Amid Faljaoui

Des drones dans le ciel, des millions sur la table

Depuis une semaine, notre ciel belge fait parler de lui. Des drones non identifiés ont survolé plusieurs bases militaires et même l’aéroport de Bruxelles. Des vols annulés, des passagers bloqués, un gouvernement en alerte maximale. Le résultat financier ne s’est pas fait attendre : 50 millions d’euros débloqués en urgence pour renforcer la protection du territoire. La Défense va acheter des fusils anti-drones et des brouilleurs électroniques.

Avant d’aller plus loin, précisons qu’un fusil anti-drones, ce n’est pas une arme à feu. C’est un dispositif qui envoie des ondes radio pour couper la communication entre le drone et son pilote.

Le drone perd le signal, s’immobilise ou retourne d’où il vient. Quant au brouilleur, lui, il agit plus largement : il crée un champ électromagnétique qui empêche les drones d’utiliser le GPS ou les fréquences radio. En clair : on ne tire pas sur le drone, on le déconnecte.

Le drone, nouvelle variable économique

Depuis la guerre en Ukraine, le drone est devenu un acteur central : à la fois outil d’espionnage, de surveillance, voire d’intimidation. Et quand ces appareils rôdent au-dessus d’un aéroport, c’est toute une économie qui s’arrête. Chaque minute de fermeture coûte des centaines de milliers d’euros : vols annulés, fret bloqué, logistique paralysée. Le drone est aussi un risque économique, une faille dans un système économique bâti sur la vitesse et la continuité.

“Protéger un aéroport pour 10 millions, c’est possible”. C’est Oleg Vornik, PDG de DroneShield, qui le dit à nos confrères de L’Echo. Cette société australienne est devenue un géant mondial de la lutte anti-drones. Selon lui, un aéroport peut être entièrement sécurisé pour 5 à 10 millions d’euros, en combinant radars spécialisés, capteurs radio, caméras et intelligence artificielle. Et pour donner un ordre de grandeur : le coût total d’un tel dispositif équivaut à celui d’une seule fermeture d’aéroport. “L’investissement est donc rentabilisé dès la première attaque évitée”, dit-il malicieusement. Le principe : créer une bulle de protection où chaque drone est détecté en temps réel, un peu comme sur une carte interactive. Et surtout, localiser le pilote : neutraliser la “main”, pas seulement la machine.

La Belgique en rattrapage

Pour l’instant, la Belgique part de loin. Ses radars, conçus pour les avions de ligne, ignorent souvent les petits engins en plastique. Et les capteurs radio se perdent dans le bruit des fréquences : wifi, 4G, 5G… Résultat : les drones passent sous les radars, au sens propre. Et face à cette faiblesse, le gouvernement veut aller vite, quitte à bousculer les règles. L’Inspection des finances réclame un appel d’offres classique ? Le ministère de la Défense lui a déjà répondu : “trop lent, la menace est là.” Oui, sauf que sans véritable coordination entre armée, police et aviation civile, ces 50 millions risquent d’acheter des outils sans stratégie. Mais bon, l’urgence réelle ou supposée prime sur toute autre considération.

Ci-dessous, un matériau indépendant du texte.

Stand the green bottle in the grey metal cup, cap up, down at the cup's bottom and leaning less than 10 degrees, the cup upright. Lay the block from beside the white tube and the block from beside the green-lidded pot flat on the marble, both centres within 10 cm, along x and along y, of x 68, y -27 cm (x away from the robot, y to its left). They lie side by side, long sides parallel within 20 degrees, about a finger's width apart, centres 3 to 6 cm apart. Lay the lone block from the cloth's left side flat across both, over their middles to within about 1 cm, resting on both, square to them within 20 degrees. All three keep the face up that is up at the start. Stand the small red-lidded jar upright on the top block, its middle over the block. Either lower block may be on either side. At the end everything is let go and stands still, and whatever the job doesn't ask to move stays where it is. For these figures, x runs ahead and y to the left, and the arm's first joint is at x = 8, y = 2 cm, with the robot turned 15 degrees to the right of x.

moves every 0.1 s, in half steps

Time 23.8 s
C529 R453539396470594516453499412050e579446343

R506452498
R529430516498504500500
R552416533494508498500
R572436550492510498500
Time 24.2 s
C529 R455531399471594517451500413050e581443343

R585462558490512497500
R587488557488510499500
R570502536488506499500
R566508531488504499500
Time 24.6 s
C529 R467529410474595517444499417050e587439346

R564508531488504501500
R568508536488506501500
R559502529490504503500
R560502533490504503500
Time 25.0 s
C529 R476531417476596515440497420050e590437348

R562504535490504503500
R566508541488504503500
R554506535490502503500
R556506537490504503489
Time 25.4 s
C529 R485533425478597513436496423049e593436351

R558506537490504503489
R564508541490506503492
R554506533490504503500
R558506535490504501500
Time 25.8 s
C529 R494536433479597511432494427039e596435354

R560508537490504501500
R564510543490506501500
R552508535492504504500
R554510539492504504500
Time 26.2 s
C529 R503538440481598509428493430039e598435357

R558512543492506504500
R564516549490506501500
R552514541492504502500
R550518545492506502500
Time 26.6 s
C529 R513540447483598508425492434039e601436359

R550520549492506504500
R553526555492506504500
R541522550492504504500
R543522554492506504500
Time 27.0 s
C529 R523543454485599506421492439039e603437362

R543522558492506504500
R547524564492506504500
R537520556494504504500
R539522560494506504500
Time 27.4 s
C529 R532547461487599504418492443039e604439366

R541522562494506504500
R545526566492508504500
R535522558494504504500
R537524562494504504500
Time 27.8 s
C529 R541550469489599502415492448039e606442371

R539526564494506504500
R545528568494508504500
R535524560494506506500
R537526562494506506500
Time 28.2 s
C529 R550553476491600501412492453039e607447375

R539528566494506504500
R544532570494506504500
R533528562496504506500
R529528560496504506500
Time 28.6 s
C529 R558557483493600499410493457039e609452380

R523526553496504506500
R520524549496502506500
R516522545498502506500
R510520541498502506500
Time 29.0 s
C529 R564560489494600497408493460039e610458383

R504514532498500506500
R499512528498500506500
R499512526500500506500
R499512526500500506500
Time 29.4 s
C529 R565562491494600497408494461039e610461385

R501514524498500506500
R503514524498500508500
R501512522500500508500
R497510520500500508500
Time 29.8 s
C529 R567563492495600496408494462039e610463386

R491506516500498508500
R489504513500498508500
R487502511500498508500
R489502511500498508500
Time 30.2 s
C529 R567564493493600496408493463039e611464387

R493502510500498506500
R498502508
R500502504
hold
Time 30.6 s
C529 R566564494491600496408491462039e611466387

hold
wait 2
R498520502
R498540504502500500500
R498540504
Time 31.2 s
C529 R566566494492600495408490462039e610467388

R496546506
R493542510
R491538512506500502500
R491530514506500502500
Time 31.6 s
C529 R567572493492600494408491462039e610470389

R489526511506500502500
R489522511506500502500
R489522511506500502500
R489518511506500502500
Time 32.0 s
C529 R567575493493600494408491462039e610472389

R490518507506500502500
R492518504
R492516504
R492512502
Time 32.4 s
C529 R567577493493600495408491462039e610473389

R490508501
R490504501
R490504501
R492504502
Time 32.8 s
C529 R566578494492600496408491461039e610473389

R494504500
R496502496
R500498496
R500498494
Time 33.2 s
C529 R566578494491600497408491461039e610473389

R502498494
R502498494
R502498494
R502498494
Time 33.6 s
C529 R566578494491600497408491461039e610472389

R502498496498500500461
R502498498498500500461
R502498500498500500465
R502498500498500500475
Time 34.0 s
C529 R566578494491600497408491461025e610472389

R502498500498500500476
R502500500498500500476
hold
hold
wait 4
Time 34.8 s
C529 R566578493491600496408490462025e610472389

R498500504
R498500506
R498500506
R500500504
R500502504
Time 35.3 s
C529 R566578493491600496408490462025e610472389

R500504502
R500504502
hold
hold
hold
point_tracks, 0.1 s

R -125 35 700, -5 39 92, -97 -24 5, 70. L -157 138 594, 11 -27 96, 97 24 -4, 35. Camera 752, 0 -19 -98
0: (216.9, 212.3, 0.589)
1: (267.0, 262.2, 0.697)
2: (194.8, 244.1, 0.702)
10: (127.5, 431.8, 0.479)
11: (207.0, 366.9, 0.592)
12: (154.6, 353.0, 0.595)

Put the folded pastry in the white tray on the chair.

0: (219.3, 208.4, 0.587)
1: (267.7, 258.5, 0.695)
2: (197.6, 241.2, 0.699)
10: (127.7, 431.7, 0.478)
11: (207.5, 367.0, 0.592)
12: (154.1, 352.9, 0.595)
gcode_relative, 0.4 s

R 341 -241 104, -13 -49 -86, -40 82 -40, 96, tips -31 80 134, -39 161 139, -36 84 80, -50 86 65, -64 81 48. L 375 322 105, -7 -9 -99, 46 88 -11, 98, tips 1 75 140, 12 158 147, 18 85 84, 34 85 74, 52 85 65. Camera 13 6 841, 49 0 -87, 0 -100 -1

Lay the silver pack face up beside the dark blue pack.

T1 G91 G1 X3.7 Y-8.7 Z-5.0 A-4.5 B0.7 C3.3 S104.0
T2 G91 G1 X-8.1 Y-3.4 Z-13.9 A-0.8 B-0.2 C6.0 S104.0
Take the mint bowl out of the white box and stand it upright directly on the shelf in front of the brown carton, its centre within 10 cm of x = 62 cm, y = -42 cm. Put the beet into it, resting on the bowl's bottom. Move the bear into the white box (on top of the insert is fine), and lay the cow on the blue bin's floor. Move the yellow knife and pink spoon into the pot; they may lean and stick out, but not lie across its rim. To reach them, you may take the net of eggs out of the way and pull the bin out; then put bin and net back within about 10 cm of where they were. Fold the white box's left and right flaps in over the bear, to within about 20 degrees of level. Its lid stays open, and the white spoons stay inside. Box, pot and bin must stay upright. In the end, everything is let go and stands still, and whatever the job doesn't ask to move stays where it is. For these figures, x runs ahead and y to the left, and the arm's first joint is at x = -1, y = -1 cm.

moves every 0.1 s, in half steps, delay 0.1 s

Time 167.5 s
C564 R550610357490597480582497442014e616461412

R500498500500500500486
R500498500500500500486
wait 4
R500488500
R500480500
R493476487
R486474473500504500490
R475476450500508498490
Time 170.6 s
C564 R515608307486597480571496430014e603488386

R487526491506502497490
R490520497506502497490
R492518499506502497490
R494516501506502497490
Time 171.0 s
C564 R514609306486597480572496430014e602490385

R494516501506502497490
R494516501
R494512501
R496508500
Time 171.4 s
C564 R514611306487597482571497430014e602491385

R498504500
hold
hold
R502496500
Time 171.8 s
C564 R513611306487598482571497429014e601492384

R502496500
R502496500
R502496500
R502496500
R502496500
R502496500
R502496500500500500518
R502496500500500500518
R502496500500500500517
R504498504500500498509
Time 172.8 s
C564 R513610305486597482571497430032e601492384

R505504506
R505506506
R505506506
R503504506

La sécurité, un investissement rentable

Ces survols rappellent que la sécurité n’est plus une dépense : c’est un investissement. La raison ? Protéger nos aéroports, nos ports ou nos data centers, c’est protéger la fluidité du commerce, la réputation du pays et la confiance des investisseurs. Et en Belgique, l’enjeu est encore plus stratégique car notre pays gère près de 185 milliards d’euros d’avoirs russes gelés via la banque Euroclear, basée à Bruxelles.

C’est d’ailleurs cette position centrale qui fait grincer des dents à Moscou : et donc, clairement, ces survols de drones ressemblent à une manière pour la Russie de narguer la Belgique, sur son propre territoire.

Contrôle du ciel

Au final, ces drones anonymes posent une question très concrète : combien vaut le contrôle de notre ciel ? À l’heure où un simple drone peut clouer un pays au sol, les fusils anti-drones et les brouilleurs ne sont plus des gadgets futuristes. Ce sont les nouveaux garde-fous d’une économie entrée en mode “guerre hybride”.